Дуня вежливо улыбнулась: ее саму в столицах пользовали исключительно немецкие врачи.
– Так разве ему вольную не дадут, Андрей?
– С чего бы вдруг? – покачал головой управляющий. – Ты сначала бумагу получи да шесть лет у хозяина послужи!
– Это все? – Дуня посмотрела в список, который вела одновременно с Андреевым рассказом.
– Куда там! Еще Рупин, сильно способен был к пению, его к итальянцу Мускети отдали, заодно наказали на скрипице научиться играть. – Андрей возмущенно втянул носом воздух. – А по мне, так баловство это все. Пусть в Петербургах своих поють, а нам в Москве того не надобно! – закончил он патриотично.
– В Петербурге, – пояснила Дуня де Бриаку, – и правда имелась традиция среди благородных семей иметь свои лодки, своих гребцов и своих певцов, дабы развлекать публику во время лодочных прогулок, как принято в Венеции. – И добавила: впрочем, она уверена, батюшка отправил Рупина учиться из соображений исключительно филантропических. Желания завести свой крепостной театр или хор, на манер графьев Шереметевых или покойного соседа Габиха, князь никогда не выказывал.
– Или вот еще, барышня: слыхали, как мы Карпа Макарова определили кондитерскому искусству, обучаться? К самому мусье Беранже! А тот, срамник, повадился заместо слоеных пирожков в соседнюю мастерскую к художнику бегать. Его уж тот мусье за отлучки и за волосья таскал, и плетью бил – ни в какую! Тогда мусье, значить, не выдержал, барину пожаловался: берите обратно, не способен он к моей науке! А Карп в ноги его сиятельству бросился: мол, хочу на художника учиться! Я Сергей Алексеичу говорю, мол, баловство одно, толку все равно не будет. Но Сергей Алексеич дал ему задание: птицу нарисовать.
– Помню! – улыбнулась Авдотья.
Карпов эскиз висел у нее в спальне в Приволье, изящно оправленный: вместо скучной птицы Карп изобразил саму Авдотью с букетом полевых цветов в беседке. Это был крайне лестный для княжны рисунок, на котором Дуня себе несказанно нравилась.
– Карпа же потом взяли в Академию художеств, так?
– Взяли, – кивнул Андрей. – Только вот их сиятельства столичные собрали аж три тыщи рублев, чтобы, значить, выкупить его у вашего батюшки. А барин денег не взял, так отпустил, а те тыщи, значить, ему же на Италию отложил.
Андрей вновь возмущенно шмыгнул носом, а Дуня улыбнулась воспоминанию.
Отец трепетно складывал работы Карпа в отдельную папку, что хранилась в его кабинете в московском доме, и гордился им так, будто тот был его собственным детищем. Эту историю она с удовольствием перевела французу. Более того, сама вспомнила о еще одном отданном в обучение не мальчишке уже, взрослом мужике из дворовых – столяре Никите.
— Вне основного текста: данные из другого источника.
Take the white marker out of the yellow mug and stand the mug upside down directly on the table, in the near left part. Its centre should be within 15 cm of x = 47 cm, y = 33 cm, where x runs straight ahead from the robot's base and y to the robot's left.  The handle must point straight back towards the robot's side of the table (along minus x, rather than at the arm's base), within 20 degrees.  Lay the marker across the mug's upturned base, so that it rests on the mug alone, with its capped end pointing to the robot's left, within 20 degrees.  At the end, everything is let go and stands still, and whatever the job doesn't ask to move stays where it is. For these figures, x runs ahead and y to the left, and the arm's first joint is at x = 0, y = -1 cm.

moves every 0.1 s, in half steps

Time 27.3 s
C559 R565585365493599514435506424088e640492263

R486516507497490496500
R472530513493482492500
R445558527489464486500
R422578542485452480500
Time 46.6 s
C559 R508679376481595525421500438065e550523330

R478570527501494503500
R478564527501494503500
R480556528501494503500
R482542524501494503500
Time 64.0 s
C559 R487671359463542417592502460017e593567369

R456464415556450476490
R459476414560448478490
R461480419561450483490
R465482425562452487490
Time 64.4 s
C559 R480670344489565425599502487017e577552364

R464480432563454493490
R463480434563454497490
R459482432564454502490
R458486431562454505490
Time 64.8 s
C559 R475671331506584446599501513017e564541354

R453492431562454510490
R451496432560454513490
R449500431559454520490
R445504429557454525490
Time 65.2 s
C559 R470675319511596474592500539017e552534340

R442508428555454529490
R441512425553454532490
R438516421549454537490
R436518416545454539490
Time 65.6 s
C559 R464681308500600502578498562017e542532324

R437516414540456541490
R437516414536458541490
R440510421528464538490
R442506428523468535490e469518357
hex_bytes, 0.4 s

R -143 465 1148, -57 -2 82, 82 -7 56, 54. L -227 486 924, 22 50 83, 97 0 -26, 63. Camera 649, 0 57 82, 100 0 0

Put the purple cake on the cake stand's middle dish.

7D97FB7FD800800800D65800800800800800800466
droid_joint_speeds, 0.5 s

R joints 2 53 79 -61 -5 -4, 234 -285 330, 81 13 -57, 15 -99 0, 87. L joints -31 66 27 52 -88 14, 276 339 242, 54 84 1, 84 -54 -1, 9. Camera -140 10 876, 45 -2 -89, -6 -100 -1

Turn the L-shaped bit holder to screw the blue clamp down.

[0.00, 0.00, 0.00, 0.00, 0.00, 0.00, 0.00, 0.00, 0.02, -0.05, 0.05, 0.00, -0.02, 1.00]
Никита придумал раздвижную лестницу, пригодную при тушении пожаров, и, несказанно впечатлив сей новацией виленского городничего, был отправлен барином «учиться технике» в тот же Геттинген, где обучался старший барчук…
«Может, – подумала Авдотья, – мы и варвары, каковыми считают нас европейцы, однако укажите мне на француза, который отправил бы слугу обучаться на свои средства в Академию художеств иль в Инженерную школу?»
Де Бриак же, внимательно выслушав Авдотьины рассуждения на тему осчастливленных помещиком крепостных душ, вместо умильной улыбки нахмурил бровь и повертел в руках листок; список включал в себя не более десяти фамилий.
– Тут не так много имен, – сказал он. – Но которые из них могли зайти к юному князю и незаметно забрать его лошадок?
Авдотья помолчала, чувствуя, как страх вновь сдавливает сердце.
* * *
Де Риваль, адъютант генерала Сорбье, прискакал в Приволье днем и был принят майором со всевозможным гостеприимством. Стол, несмотря на ясный день, был накрыт в бильярдной, как в комнате, наиболее отдаленной от центральной ротонды, что делало ее отличным местом для не предназначенных для чужих ушей переговоров.